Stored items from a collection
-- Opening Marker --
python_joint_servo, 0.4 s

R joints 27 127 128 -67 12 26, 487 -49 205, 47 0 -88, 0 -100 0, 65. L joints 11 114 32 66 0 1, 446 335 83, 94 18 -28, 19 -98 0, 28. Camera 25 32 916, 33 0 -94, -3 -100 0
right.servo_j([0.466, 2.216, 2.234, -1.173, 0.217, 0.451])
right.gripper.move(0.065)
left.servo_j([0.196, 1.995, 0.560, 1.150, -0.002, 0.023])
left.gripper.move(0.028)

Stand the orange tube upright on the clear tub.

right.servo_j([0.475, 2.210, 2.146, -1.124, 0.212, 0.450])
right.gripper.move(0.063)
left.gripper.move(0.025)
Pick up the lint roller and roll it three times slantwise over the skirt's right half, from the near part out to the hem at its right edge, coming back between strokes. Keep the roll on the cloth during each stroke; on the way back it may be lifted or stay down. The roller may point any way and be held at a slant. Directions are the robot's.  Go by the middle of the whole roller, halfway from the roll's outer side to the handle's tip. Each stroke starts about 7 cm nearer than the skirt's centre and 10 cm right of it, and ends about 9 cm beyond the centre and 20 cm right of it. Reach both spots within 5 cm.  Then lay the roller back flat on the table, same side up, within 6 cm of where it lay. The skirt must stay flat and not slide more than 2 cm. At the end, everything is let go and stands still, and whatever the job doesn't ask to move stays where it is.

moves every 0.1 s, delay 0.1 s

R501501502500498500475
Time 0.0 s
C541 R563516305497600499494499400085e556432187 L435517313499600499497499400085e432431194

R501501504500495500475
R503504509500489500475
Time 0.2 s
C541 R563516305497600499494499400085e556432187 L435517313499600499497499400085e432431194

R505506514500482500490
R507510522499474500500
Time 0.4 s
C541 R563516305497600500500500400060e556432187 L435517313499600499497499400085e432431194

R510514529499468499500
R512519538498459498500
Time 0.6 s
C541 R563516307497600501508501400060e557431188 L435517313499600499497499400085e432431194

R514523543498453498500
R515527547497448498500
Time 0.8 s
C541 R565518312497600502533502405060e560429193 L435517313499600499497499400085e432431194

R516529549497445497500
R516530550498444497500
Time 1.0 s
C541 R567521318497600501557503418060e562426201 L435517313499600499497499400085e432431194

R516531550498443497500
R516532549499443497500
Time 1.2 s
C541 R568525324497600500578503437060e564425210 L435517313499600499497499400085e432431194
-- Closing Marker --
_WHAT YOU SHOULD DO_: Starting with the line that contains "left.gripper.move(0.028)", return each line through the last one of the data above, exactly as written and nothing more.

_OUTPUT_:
left.gripper.move(0.028)

Stand the orange tube upright on the clear tub.

right.servo_j([0.475, 2.210, 2.146, -1.124, 0.212, 0.450])
right.gripper.move(0.063)
left.gripper.move(0.025)
Pick up the lint roller and roll it three times slantwise over the skirt's right half, from the near part out to the hem at its right edge, coming back between strokes. Keep the roll on the cloth during each stroke; on the way back it may be lifted or stay down. The roller may point any way and be held at a slant. Directions are the robot's.  Go by the middle of the whole roller, halfway from the roll's outer side to the handle's tip. Each stroke starts about 7 cm nearer than the skirt's centre and 10 cm right of it, and ends about 9 cm beyond the centre and 20 cm right of it. Reach both spots within 5 cm.  Then lay the roller back flat on the table, same side up, within 6 cm of where it lay. The skirt must stay flat and not slide more than 2 cm. At the end, everything is let go and stands still, and whatever the job doesn't ask to move stays where it is.

moves every 0.1 s, delay 0.1 s

R501501502500498500475
Time 0.0 s
C541 R563516305497600499494499400085e556432187 L435517313499600499497499400085e432431194

R501501504500495500475
R503504509500489500475
Time 0.2 s
C541 R563516305497600499494499400085e556432187 L435517313499600499497499400085e432431194

R505506514500482500490
R507510522499474500500
Time 0.4 s
C541 R563516305497600500500500400060e556432187 L435517313499600499497499400085e432431194

R510514529499468499500
R512519538498459498500
Time 0.6 s
C541 R563516307497600501508501400060e557431188 L435517313499600499497499400085e432431194

R514523543498453498500
R515527547497448498500
Time 0.8 s
C541 R565518312497600502533502405060e560429193 L435517313499600499497499400085e432431194

R516529549497445497500
R516530550498444497500
Time 1.0 s
C541 R567521318497600501557503418060e562426201 L435517313499600499497499400085e432431194

R516531550498443497500
R516532549499443497500
Time 1.2 s
C541 R568525324497600500578503437060e564425210 L435517313499600499497499400085e432431194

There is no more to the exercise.